Monday, April 23, 2007


LAFD probes alleged hazing

LOS ANGELES — The Los Angeles City Fire Department is investigating allegations that a young African American firefighter found his locker at a North Hollywood station vandalized in a racist manner in recent days.
Although top officials with the city's fire and police departments would not disclose the nature of the incident at Fire Station 89 because of the internal investigation, others familiar with the probe said the rookie firefighter opened his locker to find a banana and his clothing -- including his uniform -- covered with a white lotion or foam.
To date, the sources said, one firefighter has acknowledged being involved in the incident, although no one has been disciplined pending the outcome of the investigation.
"The Fire Department has zero tolerance for any kind of behavior that involves hazing, racial discrimination or mistreatment of people," Battalion Chief Kwame Cooper said late Friday. "So we are actively and aggressively investigating this incident to determine the details of what happened. We are taking it very seriously and will take appropriate action when our investigation is complete."
Matt Szabo, press secretary for Mayor Antonio Villaraigosa, said the department's "swift and thorough" response was "evidence that the zero tolerance policy of the mayor and chief is taking effect and that the culture of the Fire Department is changing."
Word of the incident comes a week after a Los Angeles jury awarded $1.7 million to a former city firefighter who said he was the victim of retaliation for helping a black female firefighter who had accused the department of discrimination.
And in December, Fire Chief William Bamattre resigned in the wake of a number of discrimination allegations against the department. The highest-profile case involved a lawsuit by Tennie Pierce, a black firefighter who alleged he was fed dog food in 2004 by fellow firefighters at a station in Westchester. The City Council's $2.7-million settlement with Pierce was vetoed by Villaraigosa after photos surfaced of the firefighter himself engaging in pranks. His lawsuit is scheduled for trial in September.
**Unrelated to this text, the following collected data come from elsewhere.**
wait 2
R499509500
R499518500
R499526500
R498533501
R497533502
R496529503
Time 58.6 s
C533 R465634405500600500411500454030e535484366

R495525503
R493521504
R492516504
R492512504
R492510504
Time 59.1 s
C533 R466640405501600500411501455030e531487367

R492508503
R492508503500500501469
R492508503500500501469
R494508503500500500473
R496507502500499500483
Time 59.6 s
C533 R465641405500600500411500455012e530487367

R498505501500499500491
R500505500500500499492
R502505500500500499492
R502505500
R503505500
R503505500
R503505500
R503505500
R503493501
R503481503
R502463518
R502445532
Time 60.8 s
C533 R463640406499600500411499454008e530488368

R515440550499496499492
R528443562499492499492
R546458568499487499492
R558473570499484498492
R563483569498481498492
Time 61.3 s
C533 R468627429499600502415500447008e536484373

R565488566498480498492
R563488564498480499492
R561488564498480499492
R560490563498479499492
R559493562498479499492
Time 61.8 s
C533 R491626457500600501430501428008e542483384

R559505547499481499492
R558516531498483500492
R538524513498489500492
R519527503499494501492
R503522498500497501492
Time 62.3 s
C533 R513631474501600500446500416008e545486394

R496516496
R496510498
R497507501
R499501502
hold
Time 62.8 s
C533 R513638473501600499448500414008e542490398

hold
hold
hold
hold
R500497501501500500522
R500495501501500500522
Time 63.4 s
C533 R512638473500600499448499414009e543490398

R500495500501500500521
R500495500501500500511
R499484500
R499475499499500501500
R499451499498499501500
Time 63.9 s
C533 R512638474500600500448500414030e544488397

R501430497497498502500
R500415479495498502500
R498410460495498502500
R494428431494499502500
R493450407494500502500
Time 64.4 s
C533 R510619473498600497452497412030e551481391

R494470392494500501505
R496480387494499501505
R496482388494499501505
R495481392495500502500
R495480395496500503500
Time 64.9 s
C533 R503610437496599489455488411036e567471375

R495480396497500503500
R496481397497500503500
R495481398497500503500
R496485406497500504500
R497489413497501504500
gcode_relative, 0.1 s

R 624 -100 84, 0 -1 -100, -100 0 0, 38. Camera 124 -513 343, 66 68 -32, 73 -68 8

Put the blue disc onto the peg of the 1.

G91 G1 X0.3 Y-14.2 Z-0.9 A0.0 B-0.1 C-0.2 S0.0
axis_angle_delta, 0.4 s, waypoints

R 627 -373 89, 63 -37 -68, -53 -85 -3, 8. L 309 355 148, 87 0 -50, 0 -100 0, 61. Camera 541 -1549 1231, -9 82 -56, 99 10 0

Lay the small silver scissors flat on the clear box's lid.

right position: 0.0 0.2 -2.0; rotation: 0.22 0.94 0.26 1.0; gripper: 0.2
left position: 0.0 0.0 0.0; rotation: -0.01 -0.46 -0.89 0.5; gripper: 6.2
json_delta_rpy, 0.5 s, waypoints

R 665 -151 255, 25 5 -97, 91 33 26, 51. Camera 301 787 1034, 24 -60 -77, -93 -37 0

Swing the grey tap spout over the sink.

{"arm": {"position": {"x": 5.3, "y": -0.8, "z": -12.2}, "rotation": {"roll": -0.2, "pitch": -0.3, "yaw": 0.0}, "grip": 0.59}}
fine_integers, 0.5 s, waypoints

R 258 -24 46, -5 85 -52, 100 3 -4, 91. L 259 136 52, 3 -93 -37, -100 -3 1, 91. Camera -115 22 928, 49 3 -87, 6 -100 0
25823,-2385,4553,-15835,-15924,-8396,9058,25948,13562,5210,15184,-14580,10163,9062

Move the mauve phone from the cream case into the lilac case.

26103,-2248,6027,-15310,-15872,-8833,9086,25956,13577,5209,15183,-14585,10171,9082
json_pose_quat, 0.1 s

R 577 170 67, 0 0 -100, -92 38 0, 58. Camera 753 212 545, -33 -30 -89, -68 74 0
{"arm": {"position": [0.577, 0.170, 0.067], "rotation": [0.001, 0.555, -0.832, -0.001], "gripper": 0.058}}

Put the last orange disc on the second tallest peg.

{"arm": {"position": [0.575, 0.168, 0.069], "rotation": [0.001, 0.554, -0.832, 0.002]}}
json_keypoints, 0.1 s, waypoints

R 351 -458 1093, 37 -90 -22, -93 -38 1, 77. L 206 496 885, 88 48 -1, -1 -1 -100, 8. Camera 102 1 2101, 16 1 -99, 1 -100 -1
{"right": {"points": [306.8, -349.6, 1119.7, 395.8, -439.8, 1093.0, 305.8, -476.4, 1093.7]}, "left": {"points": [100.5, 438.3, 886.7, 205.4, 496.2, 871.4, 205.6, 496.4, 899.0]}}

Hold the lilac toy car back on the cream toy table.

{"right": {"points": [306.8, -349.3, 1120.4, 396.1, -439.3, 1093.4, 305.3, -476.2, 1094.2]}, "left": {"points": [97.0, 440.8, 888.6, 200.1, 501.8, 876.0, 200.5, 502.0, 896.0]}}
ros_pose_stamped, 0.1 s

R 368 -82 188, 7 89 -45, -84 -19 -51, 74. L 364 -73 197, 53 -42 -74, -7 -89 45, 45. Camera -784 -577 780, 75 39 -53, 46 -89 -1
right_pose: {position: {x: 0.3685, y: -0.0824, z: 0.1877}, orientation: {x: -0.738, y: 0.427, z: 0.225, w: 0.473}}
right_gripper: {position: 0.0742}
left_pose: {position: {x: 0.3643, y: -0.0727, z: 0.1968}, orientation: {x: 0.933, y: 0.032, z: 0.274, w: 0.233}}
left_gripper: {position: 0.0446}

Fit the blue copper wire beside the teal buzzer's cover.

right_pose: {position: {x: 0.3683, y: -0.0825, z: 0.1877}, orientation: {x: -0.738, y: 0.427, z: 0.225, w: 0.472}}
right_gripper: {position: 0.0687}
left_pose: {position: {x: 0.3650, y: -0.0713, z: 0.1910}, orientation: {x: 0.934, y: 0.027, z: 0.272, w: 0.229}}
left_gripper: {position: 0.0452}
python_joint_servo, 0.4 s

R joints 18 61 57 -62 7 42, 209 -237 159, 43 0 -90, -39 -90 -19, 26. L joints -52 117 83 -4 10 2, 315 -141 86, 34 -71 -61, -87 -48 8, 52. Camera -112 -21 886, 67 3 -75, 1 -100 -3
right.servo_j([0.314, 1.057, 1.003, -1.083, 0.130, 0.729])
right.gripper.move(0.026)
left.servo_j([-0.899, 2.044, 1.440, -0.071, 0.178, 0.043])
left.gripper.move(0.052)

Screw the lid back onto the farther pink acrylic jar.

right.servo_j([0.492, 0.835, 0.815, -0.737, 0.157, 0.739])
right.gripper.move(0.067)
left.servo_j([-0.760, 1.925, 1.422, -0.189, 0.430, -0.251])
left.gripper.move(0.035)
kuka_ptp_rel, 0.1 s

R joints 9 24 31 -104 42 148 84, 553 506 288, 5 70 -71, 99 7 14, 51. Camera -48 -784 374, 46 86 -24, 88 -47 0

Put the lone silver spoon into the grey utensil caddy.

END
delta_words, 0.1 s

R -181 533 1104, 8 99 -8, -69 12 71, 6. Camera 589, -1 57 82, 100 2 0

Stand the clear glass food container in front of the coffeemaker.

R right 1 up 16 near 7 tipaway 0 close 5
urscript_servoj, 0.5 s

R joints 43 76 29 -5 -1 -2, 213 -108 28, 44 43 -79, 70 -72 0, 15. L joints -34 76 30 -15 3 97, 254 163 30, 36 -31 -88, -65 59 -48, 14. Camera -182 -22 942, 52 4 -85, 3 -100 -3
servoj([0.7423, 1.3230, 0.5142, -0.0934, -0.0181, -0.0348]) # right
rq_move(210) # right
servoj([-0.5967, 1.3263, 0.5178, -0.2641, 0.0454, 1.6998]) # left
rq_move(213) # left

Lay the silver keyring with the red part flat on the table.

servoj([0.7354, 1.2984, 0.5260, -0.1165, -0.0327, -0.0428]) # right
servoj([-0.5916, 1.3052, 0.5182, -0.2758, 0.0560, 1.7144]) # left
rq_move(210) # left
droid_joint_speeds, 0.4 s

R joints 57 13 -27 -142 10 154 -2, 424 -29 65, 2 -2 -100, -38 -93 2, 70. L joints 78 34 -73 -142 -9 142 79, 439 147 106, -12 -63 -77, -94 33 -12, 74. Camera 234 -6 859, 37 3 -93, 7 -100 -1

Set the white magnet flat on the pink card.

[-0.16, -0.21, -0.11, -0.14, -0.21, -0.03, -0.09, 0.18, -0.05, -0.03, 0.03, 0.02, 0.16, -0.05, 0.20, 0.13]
In the latest incident, fire officials opened an administrative investigation after allegations of the hazing surfaced. As part of that investigation, the department contacted the LAPD's North Hollywood Division, which provided "technical assistance," including dusting the locker for fingerprints, according to LAPD Lt. Paul Vernon.
The firefighter who was allegedly targeted in the incident has been assigned to another station.
"I just cannot fathom this happening ... after all of the other [discrimination] lawsuits we have had," said veteran Fire Capt. Jerry Thomas, a vocal critic of the department who is retiring after 32 years. "Until people start getting terminated for these offenses, these types of conditions will continue."